— Ну что, Пантя, что слышно у вас в Ширии?
Пантя вздрогнул. Это был маленький человечек с зелеными, всегда полузакрытыми глазами. Ответ его звучал почти как военный рапорт.
— Сельскохозяйственные рабочие сидят и загорают. У них нет работы.
— Как это так? Сейчас, в разгар полевых работ?
— Да. Кулаки нанимают только молдаван. Это их устраивает. За еду, то есть за мамалыгу с луком, молдаване работают по шестнадцать часов в сутки. Ползают на четвереньках. А местные батраки вступают с ними в драку. Нищета, товарищ Бэрбуц… Почему вы никогда не заглянете к нам? Я сплю с револьвером под подушкой…
Бэрбуц повернулся к ним спиной, прошел четыре шага до конца ковра и внезапно обернулся. Люди смотрели на него молча, с уважением, с некоторой робостью. Только Хорват стоял, засунув руки в карманы, и рассматривал фотографию Бэрбуца, выступающего на митинге. Бэрбуц сидел на плечах у рабочих, сжав кулаки, весь подавшись вперед, повернув голову к фотоаппарату, который увековечивал его. Хорват вспомнил, что где-то уже видел эту фотографию, но где именно, забыл.
— Плохо вышла, — услышал он за своей спиной. Обернувшись, посмотрел Бэрбуцу прямо в глаза.
Бэрбуц опустил глаза, как будто устыдился чего-то. Хорвату в этот момент показалось, что Бэрбуц уже не тот энергичный человек, каким он был некогда, способный руководить забастовкой. Теперь это был человек, у которого не хватило бы мужества откровенно поговорить с кем бы то ни было, совсем другой человек, и он только теперь начинает его узнавать. Бэрбуц тоже, словно впервые, открывал для себя Хорвата, только у него это усиливалось необъяснимой, страшной ненавистью, идущей откуда-то изнутри. Все же он улыбнулся:
— Слушай, Хорват, а ты совсем не изменился.
— А вот ты стал как будто другим. Не узнаю я тебя, Бэрбуц. Ты, как женщина, которая без краски и пудры чувствует себя плохо.
— Ты всегда шутишь, Хорват…
— Не всегда.
— Ну, ладно, оставим это. Ты думаешь, что, если мы заставим барона собрать станки, дела на ТФВ выправятся?
— Выправиться не выправятся, — ответил, помедлив, Хорват. — Думаю, что наоборот. Если барон вынужден будет уступить в этом, он постарается помешать в другом. Ты же не считаешь, что он добровольно признает себя побежденным. Это называется классовой борьбой.

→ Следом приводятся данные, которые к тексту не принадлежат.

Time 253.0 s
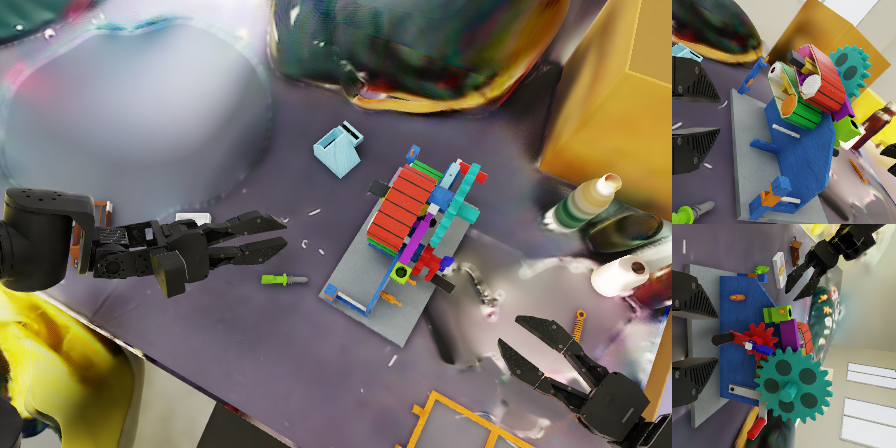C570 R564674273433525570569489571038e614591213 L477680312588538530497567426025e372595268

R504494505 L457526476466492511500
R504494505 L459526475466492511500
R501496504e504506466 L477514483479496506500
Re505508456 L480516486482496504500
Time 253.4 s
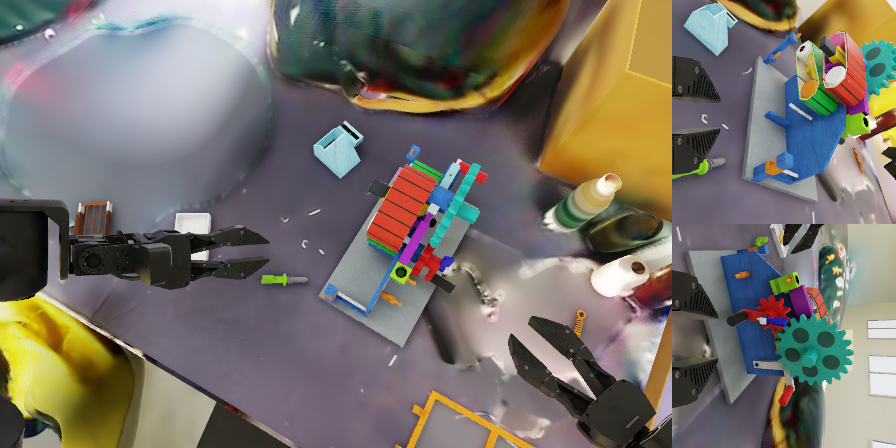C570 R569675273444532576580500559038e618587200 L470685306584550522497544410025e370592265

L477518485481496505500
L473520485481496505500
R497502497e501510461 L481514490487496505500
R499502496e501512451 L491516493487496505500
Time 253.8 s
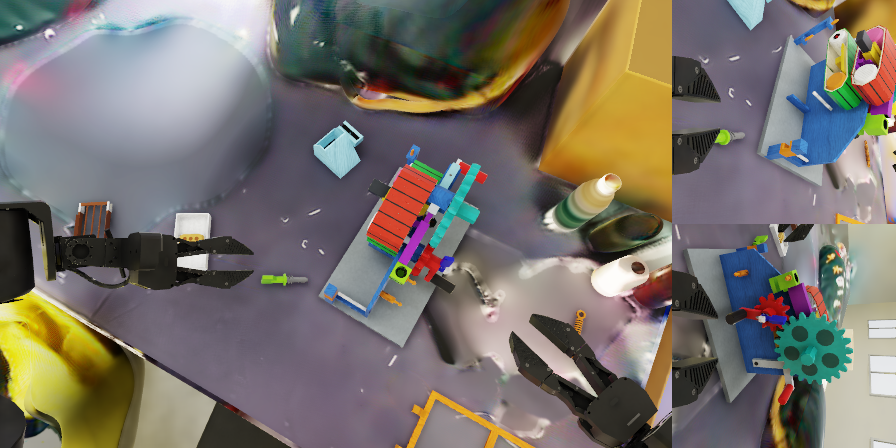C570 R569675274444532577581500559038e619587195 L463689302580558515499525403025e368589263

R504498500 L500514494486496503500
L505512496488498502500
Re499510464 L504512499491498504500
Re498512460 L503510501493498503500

— Опять ты говоришь громкие фразы… Когда ты отвыкнешь от этого, Хорват? Я думал, что через год-два и ты придешь работать в уездный комитет, в бюро, но боюсь, что с такими умонастроениями… просто не знаю…
— Не расстраивайся, товарищ Бэрбуц. Главное, чтобы мы собрали станки. А там видно будет. Интересно, что скажут сегодня. Вот и товарищ Суру… Я думаю, можно начинать заседание.
Прежде чем войти в зал, Хорват отвел Бэрбуца в сторону:
— А ты как, Бэрбуц, ты за сборку станков?
Бэрбуц подумал минутку, потом изобразил на своем лице презрение и сказал смеясь, с легким оттенком иронии:
— Ты в самом деле думаешь, что я мог бы быть против?
— Нет? Ну и хорошо, — спокойно ответил ему Хорват, и это «ну и хорошо» прозвучало победно.
Вольман опустил тяжелые плюшевые шторы и продолжал неподвижно стоять у окна. Теперь, конечно, уже не придет… Он досадовал, что дал Албу согласие на встречу с Бэрбуцом. Этот идиот или испугался свидания или передумал, кто его знает, на что он способен. От этих людей можно ждать чего угодно. Гораздо лучше было бы самому отказаться. Не пришлось бы теперь ждать, как обманутой девушке, и стыдиться Клары. «До чего я дошел», — с горечью подумал он и отвернулся от окна.
Клара сидела, развалившись в зеленом кожаном кресле, она почти утонула в нем. Волосы падали ей на лицо, и вид у нее был вульгарный, даже неприличный. Она нервно чистила свои узкие бледные ногти.
Вольману казалось, что и она над ним посмеивается. Он присел на край резного стула с высокой спинкой, которая, казалось, прикрывала его, как щит. Клара пристально смотрела на отца; у нее были большие удивленные глаза и влажные ярко накрашенные губы. Она лениво потянулась за пачкой сигарет.